Jéssica: Na minha trajetória, percebi que as vagas que eu obtive maior retorno eram as que eu podia moldar o meu currículo para a mesma. Você deve estudar a vaga e a empresa que vai se candidatar e buscar palavras-chave dentro das descrições, inserindo elas no seu currículo e nas experiências que você tiver. Quando colocar suas experiências acadêmicas, não explique sua pesquisa, mas sim, mostre como as atividades que você desempenhou podem auxiliar no desempenho das atividades da vaga pretendida (ex. coordenação de alunos de iniciação científica). No mais, não desista e esteja aberto a não conseguir a vaga dos sonhos logo de primeira.
Fica claro como é difícil a inserção de pós-graduados no mercado, ainda mais em uma área pouco comum à nossa formação. Mais uma vez, vemos os estigmas presentes confirmando a mentalidade de algumas empresas de que “perfil muito acadêmico não é adequado para a indústria”. Não é fácil entrar em uma área pouco explorada por nós na graduação, mas com certeza não é impossível e o aprendizado é sempre muito válido. Foram levantados pontos pertinentes que certamente ajudarão muitos mestres e doutores no processo de transição!

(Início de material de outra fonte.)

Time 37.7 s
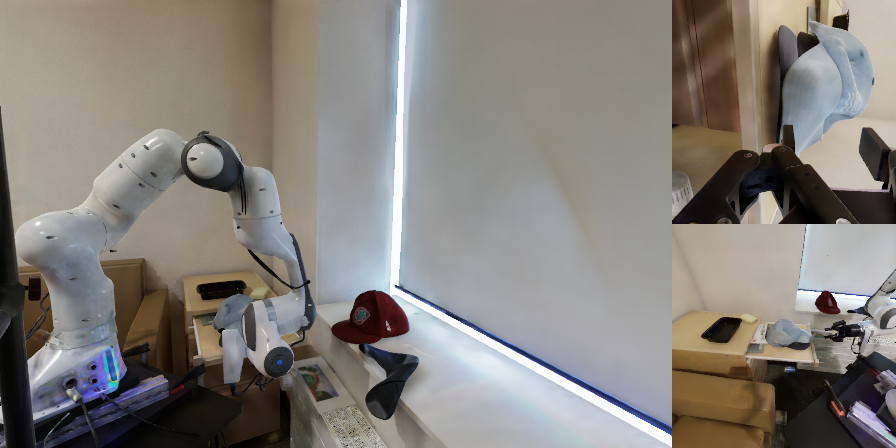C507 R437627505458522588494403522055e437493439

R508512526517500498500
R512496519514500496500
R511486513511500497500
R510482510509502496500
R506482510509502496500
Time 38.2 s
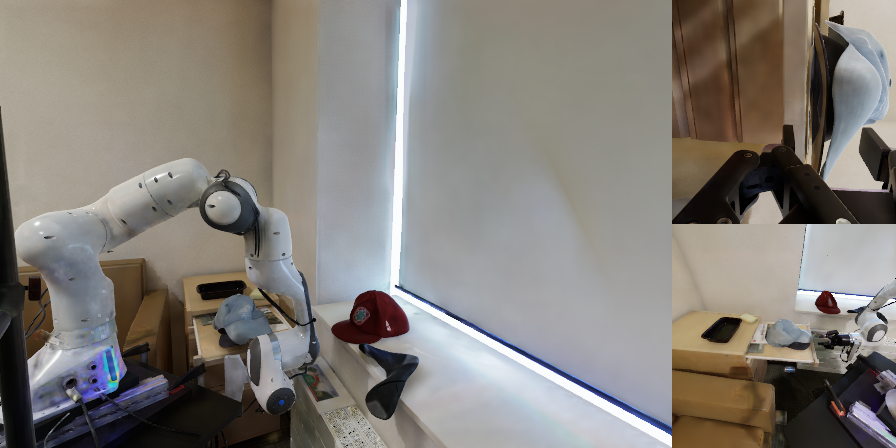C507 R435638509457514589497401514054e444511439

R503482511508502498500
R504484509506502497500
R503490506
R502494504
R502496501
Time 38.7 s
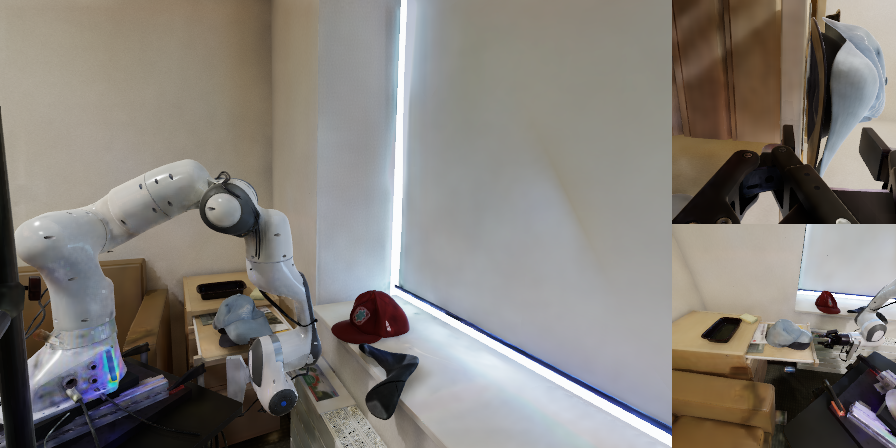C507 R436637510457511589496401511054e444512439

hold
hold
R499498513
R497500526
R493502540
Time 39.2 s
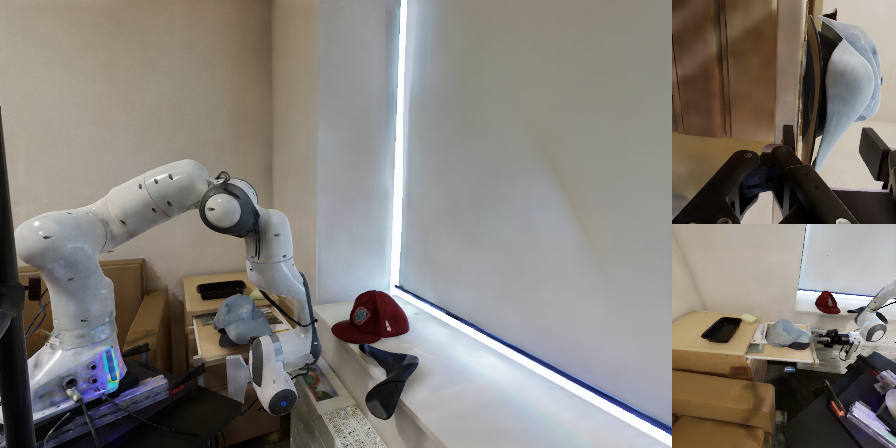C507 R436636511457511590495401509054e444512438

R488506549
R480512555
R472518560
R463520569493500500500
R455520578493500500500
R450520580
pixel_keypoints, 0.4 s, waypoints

Agradecemos de coração a participação da Jéssica e as informações muito valiosas que nos foram cedidas. Desejamos muito sucesso na sua caminhada profissional dentro do meio corporativo, temos certeza de que sua carreira será brilhante e que serás muito bem-sucedida!
“The art of life lies in a constant readjustment to our surroundings.”